Interestingly our study is the first to have demonstrated a significant difference in the native T1-values between the IPAH and SScPAH. We have used the ShMOLLI sequence in contrast to other studies that have used the MOLLI sequence [
17,
22,
38]. The ShMOLLI sequence is heart rate independent [
39] and as such is able to estimate long T1s which is important for assessing oedematous tissue [
40]. Previous ShMOLLI T1 mapping studies of the LV in systemic sclerosis patients suggested the presence of interstitial fibrosis and low-grade inflammation [
41]. Therefore, the higher T1-value SScPAH seen in our study could signify a combination of diffuse interstitial fibrosis and myocardial inflammation, a theory that fits with the pathophysiology of systemic sclerosis.
Study limitations
Our study only performed a single mid-ventricular slice on OS-CMR imaging rather than the entire ventricle hence there was incomplete coverage of the full RV myocardium. This is unlikely to be of major relevance in RV assessment of PAH which is a global process. While our study had demonstrated in-vivo myocardial deoxygenation in the RV of PAH, we had not performed any direct comparison with myocardial blood flow, an area for future studies. Late-gadolinium enhancement or extracellular volume assessment was not performed due to concerns of patient safety and tolerability during CMR research scan. While OS-CMR sequence has been studied in many conditions [
9], to our knowledge it has not been studied in PAH. The multiple breath-hold during rest/stress OS-CMR image acquisitions could potentially be challenging for PAH patients as dyspnoea is a common symptom in this cohort of patients. The number of subjects in the healthy control groups were relatively small especially with female controls, compared to the PAH group. However the control group were age-matched, minimizing any significant bias. This is important, especially in T1-values whereby age is known to influence native myocardial T1-values [
39]. Measuring RV T1 on a curved RV myocardium can be challenging.
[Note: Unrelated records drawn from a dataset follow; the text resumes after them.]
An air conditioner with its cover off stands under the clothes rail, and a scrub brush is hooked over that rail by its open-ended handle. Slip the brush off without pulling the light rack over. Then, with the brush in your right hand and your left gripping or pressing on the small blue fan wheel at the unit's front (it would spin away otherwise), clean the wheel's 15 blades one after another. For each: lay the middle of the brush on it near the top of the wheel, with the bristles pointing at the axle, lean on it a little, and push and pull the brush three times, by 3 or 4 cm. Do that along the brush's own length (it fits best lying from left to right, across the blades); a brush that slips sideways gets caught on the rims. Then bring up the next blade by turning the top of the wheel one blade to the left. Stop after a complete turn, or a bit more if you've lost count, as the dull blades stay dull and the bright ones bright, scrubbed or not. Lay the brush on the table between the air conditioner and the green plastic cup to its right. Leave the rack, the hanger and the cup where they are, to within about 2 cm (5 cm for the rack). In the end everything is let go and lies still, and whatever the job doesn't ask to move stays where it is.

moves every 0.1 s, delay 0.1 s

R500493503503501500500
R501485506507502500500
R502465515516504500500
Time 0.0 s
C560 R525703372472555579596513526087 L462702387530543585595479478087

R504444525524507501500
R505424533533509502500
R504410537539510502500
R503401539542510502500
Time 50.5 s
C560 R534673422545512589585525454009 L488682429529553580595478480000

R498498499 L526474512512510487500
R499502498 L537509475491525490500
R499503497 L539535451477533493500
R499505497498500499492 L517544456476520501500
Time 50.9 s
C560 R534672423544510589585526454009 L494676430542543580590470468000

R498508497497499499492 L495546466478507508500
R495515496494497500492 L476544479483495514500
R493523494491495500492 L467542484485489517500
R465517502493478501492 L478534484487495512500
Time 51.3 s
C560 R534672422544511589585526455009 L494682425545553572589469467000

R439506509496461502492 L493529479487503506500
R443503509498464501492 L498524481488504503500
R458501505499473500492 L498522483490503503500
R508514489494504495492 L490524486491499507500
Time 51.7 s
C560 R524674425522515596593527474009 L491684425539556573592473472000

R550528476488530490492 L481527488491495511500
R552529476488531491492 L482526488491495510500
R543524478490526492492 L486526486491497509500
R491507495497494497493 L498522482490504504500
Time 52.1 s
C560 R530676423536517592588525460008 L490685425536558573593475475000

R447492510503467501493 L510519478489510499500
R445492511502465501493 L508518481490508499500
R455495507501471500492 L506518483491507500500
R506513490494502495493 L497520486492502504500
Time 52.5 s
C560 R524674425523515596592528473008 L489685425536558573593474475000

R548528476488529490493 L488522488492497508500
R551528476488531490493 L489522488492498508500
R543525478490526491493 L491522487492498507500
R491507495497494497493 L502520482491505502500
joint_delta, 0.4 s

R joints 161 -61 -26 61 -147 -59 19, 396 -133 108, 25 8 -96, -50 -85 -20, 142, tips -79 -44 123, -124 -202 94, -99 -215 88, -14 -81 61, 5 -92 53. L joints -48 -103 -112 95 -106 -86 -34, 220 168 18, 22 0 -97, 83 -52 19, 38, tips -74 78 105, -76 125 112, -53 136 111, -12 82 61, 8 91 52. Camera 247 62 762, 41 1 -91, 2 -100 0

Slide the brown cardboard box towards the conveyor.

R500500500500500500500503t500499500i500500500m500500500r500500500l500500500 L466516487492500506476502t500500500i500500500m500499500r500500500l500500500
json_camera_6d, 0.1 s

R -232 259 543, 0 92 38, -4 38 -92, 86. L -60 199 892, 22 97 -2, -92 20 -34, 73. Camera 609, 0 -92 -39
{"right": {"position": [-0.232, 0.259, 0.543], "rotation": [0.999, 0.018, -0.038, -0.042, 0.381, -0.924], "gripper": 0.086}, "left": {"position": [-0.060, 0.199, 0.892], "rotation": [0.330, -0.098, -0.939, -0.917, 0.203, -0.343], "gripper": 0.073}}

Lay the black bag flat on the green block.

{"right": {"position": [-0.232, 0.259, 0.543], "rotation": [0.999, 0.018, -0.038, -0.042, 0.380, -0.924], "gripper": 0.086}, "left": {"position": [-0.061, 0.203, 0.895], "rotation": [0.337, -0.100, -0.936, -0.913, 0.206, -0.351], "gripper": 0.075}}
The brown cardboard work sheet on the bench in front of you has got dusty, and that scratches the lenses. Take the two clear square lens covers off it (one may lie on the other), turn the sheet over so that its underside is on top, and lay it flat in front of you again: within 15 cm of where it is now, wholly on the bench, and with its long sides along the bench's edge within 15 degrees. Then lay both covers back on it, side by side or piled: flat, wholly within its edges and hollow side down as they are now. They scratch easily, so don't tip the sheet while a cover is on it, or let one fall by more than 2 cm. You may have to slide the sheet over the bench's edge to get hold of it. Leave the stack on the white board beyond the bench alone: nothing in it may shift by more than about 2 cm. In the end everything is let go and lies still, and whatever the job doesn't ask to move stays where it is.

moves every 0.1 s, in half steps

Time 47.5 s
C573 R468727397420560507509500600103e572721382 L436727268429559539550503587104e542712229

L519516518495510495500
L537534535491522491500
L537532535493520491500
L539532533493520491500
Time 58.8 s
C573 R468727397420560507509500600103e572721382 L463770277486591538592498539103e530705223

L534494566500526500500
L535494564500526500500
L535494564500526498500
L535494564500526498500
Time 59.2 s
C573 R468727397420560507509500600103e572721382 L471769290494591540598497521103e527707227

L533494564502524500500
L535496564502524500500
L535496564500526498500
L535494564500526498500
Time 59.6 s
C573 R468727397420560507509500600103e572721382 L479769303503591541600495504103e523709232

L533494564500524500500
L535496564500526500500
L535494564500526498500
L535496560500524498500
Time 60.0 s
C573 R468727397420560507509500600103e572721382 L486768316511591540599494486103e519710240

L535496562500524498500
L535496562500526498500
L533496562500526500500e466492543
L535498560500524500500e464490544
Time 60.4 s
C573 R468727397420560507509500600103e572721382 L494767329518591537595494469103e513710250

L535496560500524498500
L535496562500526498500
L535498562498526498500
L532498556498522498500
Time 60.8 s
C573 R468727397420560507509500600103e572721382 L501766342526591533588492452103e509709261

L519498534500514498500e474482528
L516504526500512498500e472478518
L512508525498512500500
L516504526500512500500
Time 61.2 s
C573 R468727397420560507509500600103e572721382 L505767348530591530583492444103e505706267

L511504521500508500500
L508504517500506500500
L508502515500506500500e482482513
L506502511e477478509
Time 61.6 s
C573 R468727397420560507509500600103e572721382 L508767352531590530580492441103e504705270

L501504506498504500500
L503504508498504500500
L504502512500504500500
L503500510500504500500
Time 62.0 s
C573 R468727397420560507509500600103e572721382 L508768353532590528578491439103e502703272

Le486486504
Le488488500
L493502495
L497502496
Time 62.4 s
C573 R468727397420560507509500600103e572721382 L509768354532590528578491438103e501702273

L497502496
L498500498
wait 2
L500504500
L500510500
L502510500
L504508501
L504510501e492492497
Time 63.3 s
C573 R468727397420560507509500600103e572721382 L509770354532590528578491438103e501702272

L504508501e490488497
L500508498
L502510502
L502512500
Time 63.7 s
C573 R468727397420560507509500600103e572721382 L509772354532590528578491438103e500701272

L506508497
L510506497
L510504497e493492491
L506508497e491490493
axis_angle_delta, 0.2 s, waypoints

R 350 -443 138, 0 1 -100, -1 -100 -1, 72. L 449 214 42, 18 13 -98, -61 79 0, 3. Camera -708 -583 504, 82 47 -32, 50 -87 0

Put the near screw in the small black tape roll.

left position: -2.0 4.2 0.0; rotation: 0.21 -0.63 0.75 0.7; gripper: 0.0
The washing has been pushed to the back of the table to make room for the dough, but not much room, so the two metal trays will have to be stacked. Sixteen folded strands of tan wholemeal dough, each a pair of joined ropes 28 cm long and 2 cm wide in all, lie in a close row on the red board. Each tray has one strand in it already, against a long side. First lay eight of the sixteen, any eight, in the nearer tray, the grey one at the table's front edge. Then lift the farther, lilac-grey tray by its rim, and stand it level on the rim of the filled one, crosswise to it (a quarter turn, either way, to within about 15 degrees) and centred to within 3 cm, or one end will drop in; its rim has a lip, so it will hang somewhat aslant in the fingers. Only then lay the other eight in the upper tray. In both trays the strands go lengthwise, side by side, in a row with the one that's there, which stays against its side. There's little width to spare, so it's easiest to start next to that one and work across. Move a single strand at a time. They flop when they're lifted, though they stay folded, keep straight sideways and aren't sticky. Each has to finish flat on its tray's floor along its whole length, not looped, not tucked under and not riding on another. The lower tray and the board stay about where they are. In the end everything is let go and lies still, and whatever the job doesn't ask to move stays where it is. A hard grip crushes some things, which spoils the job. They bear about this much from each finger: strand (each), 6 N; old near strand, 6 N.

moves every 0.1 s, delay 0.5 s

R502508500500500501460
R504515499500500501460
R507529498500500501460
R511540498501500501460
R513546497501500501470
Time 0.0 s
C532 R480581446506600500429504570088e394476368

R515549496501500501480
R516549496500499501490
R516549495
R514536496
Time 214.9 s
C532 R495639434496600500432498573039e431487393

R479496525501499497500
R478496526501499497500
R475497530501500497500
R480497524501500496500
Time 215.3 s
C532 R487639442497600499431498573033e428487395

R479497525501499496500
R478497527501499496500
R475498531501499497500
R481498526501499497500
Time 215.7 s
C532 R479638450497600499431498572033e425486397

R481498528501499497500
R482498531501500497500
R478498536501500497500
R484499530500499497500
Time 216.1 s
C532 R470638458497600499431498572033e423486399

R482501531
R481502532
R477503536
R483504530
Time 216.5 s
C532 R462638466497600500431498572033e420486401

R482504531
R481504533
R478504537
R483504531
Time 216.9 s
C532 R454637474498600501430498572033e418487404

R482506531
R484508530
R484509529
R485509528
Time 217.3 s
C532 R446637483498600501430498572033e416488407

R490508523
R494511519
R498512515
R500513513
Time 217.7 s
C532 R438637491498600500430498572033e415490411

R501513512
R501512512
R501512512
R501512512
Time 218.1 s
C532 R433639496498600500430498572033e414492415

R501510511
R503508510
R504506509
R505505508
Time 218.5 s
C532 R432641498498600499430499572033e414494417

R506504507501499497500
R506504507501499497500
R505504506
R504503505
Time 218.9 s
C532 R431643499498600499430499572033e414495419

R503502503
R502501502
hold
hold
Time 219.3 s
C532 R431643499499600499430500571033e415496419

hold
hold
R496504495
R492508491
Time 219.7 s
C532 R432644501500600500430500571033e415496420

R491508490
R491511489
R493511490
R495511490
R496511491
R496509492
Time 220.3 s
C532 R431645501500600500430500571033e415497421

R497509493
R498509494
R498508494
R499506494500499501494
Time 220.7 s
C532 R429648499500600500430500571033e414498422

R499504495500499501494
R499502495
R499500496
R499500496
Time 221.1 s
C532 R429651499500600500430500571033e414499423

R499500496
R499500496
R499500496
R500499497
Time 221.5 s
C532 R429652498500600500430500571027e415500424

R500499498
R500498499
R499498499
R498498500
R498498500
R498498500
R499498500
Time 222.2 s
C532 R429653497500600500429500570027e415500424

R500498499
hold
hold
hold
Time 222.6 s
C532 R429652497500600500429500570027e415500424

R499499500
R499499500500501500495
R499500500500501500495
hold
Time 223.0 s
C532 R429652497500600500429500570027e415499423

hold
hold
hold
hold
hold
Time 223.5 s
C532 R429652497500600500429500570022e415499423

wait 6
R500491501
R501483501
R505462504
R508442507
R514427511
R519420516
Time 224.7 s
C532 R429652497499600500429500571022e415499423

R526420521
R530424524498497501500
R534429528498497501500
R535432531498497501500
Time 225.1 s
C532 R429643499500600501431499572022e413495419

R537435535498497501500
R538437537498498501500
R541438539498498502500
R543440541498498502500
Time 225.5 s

RV T1 mapping with ShMOLLI sequence at 8 mm slice thickness can be a potential substrate for partial volume effects affecting T1-values. However, every effort was taken to ensure the ROI was drawn in the myocardium. Furthermore the adequate reproducibility and the comparable RV T1-values to the LV T1-values in PAH patients suggest accurate interpretation of RV T1. Although this study was prospective, the PAH patients were stable on pulmonary vasodilator therapy. This could have mitigated against the finding of RV ischemia. A larger study would help to determine the clinical and prognostic utility of these novel CMR techniques in PAH.